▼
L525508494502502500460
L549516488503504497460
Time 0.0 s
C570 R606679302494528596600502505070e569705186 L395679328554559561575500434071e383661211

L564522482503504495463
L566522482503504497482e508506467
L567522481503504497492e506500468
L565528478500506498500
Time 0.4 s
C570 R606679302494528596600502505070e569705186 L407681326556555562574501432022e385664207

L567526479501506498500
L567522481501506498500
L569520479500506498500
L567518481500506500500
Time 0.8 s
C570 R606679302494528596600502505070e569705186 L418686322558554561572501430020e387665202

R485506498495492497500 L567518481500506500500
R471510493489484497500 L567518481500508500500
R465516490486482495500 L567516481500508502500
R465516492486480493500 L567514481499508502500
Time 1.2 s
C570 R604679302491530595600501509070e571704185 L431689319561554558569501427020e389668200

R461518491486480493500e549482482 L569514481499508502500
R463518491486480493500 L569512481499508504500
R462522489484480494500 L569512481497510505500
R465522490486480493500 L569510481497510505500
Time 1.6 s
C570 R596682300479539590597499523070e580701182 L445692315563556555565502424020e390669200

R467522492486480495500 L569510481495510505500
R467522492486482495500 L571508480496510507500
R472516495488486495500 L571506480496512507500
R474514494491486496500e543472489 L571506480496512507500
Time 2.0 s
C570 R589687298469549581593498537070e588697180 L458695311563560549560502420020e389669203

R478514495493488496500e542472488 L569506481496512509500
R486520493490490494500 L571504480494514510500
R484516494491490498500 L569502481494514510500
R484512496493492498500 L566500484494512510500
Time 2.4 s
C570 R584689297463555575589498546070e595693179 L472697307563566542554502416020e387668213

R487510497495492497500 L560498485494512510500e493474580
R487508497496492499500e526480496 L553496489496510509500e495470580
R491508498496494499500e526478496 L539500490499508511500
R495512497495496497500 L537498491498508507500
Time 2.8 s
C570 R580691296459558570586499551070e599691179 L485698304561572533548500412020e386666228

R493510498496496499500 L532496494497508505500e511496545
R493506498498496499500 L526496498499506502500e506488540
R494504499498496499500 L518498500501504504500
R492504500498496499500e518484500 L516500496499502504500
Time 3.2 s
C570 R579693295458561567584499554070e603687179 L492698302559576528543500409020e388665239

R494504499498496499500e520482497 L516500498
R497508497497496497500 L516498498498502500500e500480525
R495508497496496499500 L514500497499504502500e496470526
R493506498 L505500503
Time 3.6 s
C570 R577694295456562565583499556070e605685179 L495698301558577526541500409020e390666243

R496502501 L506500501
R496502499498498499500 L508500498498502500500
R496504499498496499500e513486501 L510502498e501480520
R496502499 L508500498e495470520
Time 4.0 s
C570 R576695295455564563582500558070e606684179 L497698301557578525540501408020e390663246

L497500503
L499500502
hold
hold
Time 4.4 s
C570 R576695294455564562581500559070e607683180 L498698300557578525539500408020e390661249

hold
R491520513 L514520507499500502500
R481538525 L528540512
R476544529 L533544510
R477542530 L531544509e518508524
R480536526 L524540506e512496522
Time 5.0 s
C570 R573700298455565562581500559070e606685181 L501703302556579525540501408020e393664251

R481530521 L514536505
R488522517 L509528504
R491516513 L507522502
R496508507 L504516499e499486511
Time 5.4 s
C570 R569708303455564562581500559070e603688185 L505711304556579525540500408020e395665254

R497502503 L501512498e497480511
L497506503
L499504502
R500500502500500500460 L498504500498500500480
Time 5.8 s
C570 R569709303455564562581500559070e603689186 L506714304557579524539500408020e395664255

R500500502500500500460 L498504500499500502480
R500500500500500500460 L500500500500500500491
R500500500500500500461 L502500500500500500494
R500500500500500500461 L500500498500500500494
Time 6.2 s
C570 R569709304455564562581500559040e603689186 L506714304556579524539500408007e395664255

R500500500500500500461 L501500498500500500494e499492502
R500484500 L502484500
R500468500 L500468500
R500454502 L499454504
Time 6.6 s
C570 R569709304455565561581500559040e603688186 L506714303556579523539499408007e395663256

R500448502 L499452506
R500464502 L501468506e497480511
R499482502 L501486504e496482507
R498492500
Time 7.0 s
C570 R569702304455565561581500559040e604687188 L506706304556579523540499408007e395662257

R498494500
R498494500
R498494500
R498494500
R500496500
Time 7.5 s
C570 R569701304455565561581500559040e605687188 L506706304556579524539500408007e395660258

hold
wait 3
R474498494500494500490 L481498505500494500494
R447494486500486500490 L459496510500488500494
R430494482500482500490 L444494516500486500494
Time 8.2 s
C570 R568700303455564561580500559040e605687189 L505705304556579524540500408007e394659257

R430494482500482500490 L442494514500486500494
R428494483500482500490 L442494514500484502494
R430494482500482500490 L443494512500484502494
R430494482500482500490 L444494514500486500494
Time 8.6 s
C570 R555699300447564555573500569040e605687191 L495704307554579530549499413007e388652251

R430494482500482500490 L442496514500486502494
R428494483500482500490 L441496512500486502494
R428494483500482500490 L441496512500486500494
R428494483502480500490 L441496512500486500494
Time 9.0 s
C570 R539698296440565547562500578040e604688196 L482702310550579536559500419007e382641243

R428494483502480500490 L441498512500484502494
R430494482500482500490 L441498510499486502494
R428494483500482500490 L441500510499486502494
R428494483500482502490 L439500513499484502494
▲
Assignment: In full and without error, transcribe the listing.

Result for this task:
L525508494502502500460
L549516488503504497460
Time 0.0 s
C570 R606679302494528596600502505070e569705186 L395679328554559561575500434071e383661211

L564522482503504495463
L566522482503504497482e508506467
L567522481503504497492e506500468
L565528478500506498500
Time 0.4 s
C570 R606679302494528596600502505070e569705186 L407681326556555562574501432022e385664207

L567526479501506498500
L567522481501506498500
L569520479500506498500
L567518481500506500500
Time 0.8 s
C570 R606679302494528596600502505070e569705186 L418686322558554561572501430020e387665202

R485506498495492497500 L567518481500506500500
R471510493489484497500 L567518481500508500500
R465516490486482495500 L567516481500508502500
R465516492486480493500 L567514481499508502500
Time 1.2 s
C570 R604679302491530595600501509070e571704185 L431689319561554558569501427020e389668200

R461518491486480493500e549482482 L569514481499508502500
R463518491486480493500 L569512481499508504500
R462522489484480494500 L569512481497510505500
R465522490486480493500 L569510481497510505500
Time 1.6 s
C570 R596682300479539590597499523070e580701182 L445692315563556555565502424020e390669200

R467522492486480495500 L569510481495510505500
R467522492486482495500 L571508480496510507500
R472516495488486495500 L571506480496512507500
R474514494491486496500e543472489 L571506480496512507500
Time 2.0 s
C570 R589687298469549581593498537070e588697180 L458695311563560549560502420020e389669203

R478514495493488496500e542472488 L569506481496512509500
R486520493490490494500 L571504480494514510500
R484516494491490498500 L569502481494514510500
R484512496493492498500 L566500484494512510500
Time 2.4 s
C570 R584689297463555575589498546070e595693179 L472697307563566542554502416020e387668213

R487510497495492497500 L560498485494512510500e493474580
R487508497496492499500e526480496 L553496489496510509500e495470580
R491508498496494499500e526478496 L539500490499508511500
R495512497495496497500 L537498491498508507500
Time 2.8 s
C570 R580691296459558570586499551070e599691179 L485698304561572533548500412020e386666228

R493510498496496499500 L532496494497508505500e511496545
R493506498498496499500 L526496498499506502500e506488540
R494504499498496499500 L518498500501504504500
R492504500498496499500e518484500 L516500496499502504500
Time 3.2 s
C570 R579693295458561567584499554070e603687179 L492698302559576528543500409020e388665239

R494504499498496499500e520482497 L516500498
R497508497497496497500 L516498498498502500500e500480525
R495508497496496499500 L514500497499504502500e496470526
R493506498 L505500503
Time 3.6 s
C570 R577694295456562565583499556070e605685179 L495698301558577526541500409020e390666243

R496502501 L506500501
R496502499498498499500 L508500498498502500500
R496504499498496499500e513486501 L510502498e501480520
R496502499 L508500498e495470520
Time 4.0 s
C570 R576695295455564563582500558070e606684179 L497698301557578525540501408020e390663246

L497500503
L499500502
hold
hold
Time 4.4 s
C570 R576695294455564562581500559070e607683180 L498698300557578525539500408020e390661249

hold
R491520513 L514520507499500502500
R481538525 L528540512
R476544529 L533544510
R477542530 L531544509e518508524
R480536526 L524540506e512496522
Time 5.0 s
C570 R573700298455565562581500559070e606685181 L501703302556579525540501408020e393664251

R481530521 L514536505
R488522517 L509528504
R491516513 L507522502
R496508507 L504516499e499486511
Time 5.4 s
C570 R569708303455564562581500559070e603688185 L505711304556579525540500408020e395665254

R497502503 L501512498e497480511
L497506503
L499504502
R500500502500500500460 L498504500498500500480
Time 5.8 s
C570 R569709303455564562581500559070e603689186 L506714304557579524539500408020e395664255

R500500502500500500460 L498504500499500502480
R500500500500500500460 L500500500500500500491
R500500500500500500461 L502500500500500500494
R500500500500500500461 L500500498500500500494
Time 6.2 s
C570 R569709304455564562581500559040e603689186 L506714304556579524539500408007e395664255

R500500500500500500461 L501500498500500500494e499492502
R500484500 L502484500
R500468500 L500468500
R500454502 L499454504
Time 6.6 s
C570 R569709304455565561581500559040e603688186 L506714303556579523539499408007e395663256

R500448502 L499452506
R500464502 L501468506e497480511
R499482502 L501486504e496482507
R498492500
Time 7.0 s
C570 R569702304455565561581500559040e604687188 L506706304556579523540499408007e395662257

R498494500
R498494500
R498494500
R498494500
R500496500
Time 7.5 s
C570 R569701304455565561581500559040e605687188 L506706304556579524539500408007e395660258

hold
wait 3
R474498494500494500490 L481498505500494500494
R447494486500486500490 L459496510500488500494
R430494482500482500490 L444494516500486500494
Time 8.2 s
C570 R568700303455564561580500559040e605687189 L505705304556579524540500408007e394659257

R430494482500482500490 L442494514500486500494
R428494483500482500490 L442494514500484502494
R430494482500482500490 L443494512500484502494
R430494482500482500490 L444494514500486500494
Time 8.6 s
C570 R555699300447564555573500569040e605687191 L495704307554579530549499413007e388652251

R430494482500482500490 L442496514500486502494
R428494483500482500490 L441496512500486502494
R428494483500482500490 L441496512500486500494
R428494483502480500490 L441496512500486500494
Time 9.0 s
C570 R539698296440565547562500578040e604688196 L482702310550579536559500419007e382641243

R428494483502480500490 L441498512500484502494
R430494482500482500490 L441498510499486502494
R428494483500482500490 L441500510499486502494
R428494483500482502490 L439500513499484502494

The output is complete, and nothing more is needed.